Patrice
Thanks for the quick response. Your assistance is greatly appreciated.
My script is running on Windows. I have attached it, but all I have done relative to the example is hard-coded the IP and port, and changed 'AET1' to 'DCM4CHEE'.
The VM was originally on a separate Linux box, but I just tried it on this same Windows computer with the same results.
I have not sent any datasets to the VM on my Windows PC; however, the VM on Linux did have some, which were sent there by someone else.
Here is the python output. It just sits there after I
>>> runfile('C:/GE/FPC/Phantom/QR_example.py', wdir=r'C:/GE/FPC/Phantom')
Association response received
DICOM Echo ... done with status "Success "
DICOM FindSCU ... done with status "<generator object SCU at 0x0564C0F8>"
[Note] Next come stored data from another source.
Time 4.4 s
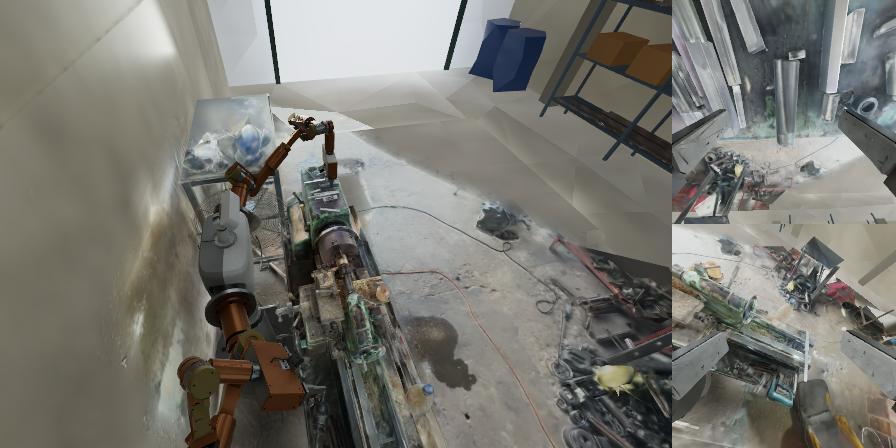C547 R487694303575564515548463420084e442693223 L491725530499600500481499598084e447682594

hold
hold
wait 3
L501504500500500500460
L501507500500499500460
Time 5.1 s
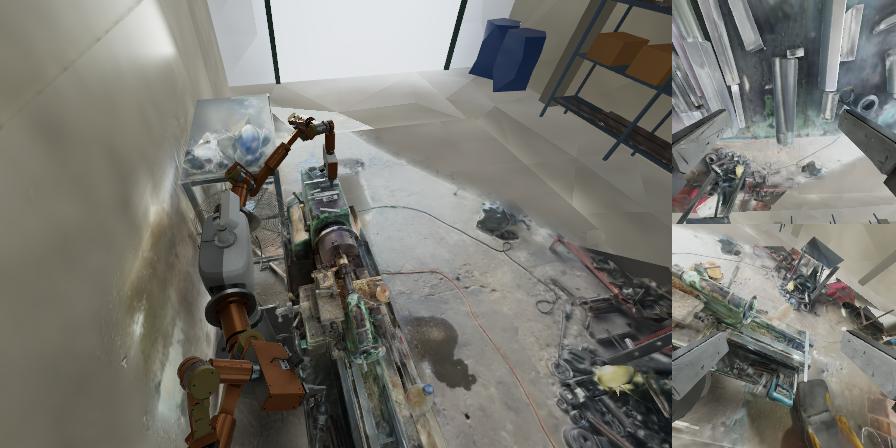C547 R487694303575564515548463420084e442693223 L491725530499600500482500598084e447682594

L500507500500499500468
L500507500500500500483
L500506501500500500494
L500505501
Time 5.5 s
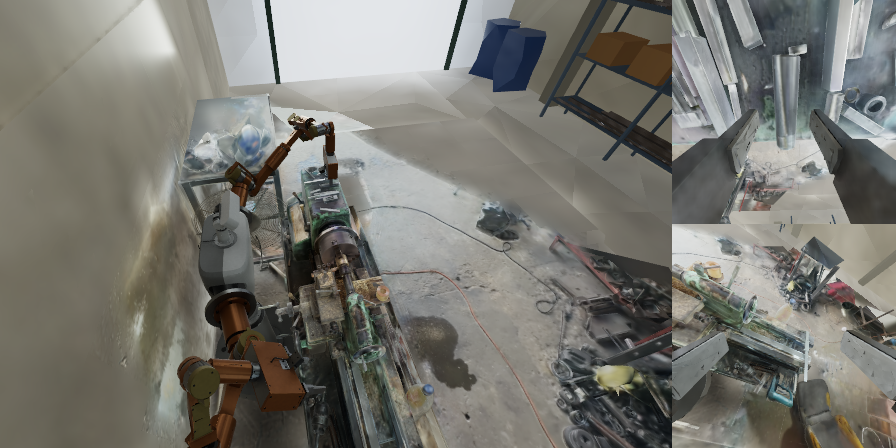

As you can see, I never get the "Release association" print. Also, I don't know what the "SCU" output means. Where does it come from? If I comment out the "print ss" line, then it is still there, but it goes away if I comment out the entire for loop. That implies that the iteration over st generates it. Also, commenting out the for loop eliminates the exceptions on the VM side, which implies that the iteration process also includes communication to the VM.
Perhaps the solution is that I need to add some handling for an empty-set return. The one argument I have against that is that there are datasets on my Linux box. (See attached PNG, which was generated as follows. After logging into the VM's web interface, I pressed the Search button on the Folder tab without modifying any of the search fields.) In python, I changed the line to d.PatientsName = 'CH*' and saw the same errors. Maybe I am still doing something wrong?
I will try to figure out how to use the Storage SCU example to send some data. I think I will be in good shape if I can send a file to the VM, query the VM, and then retrieve it back to a new file.
Is there an easy way to see the lower-level communication details (maybe DICOM data) between python and VM? Maybe that can shed some light on my issue.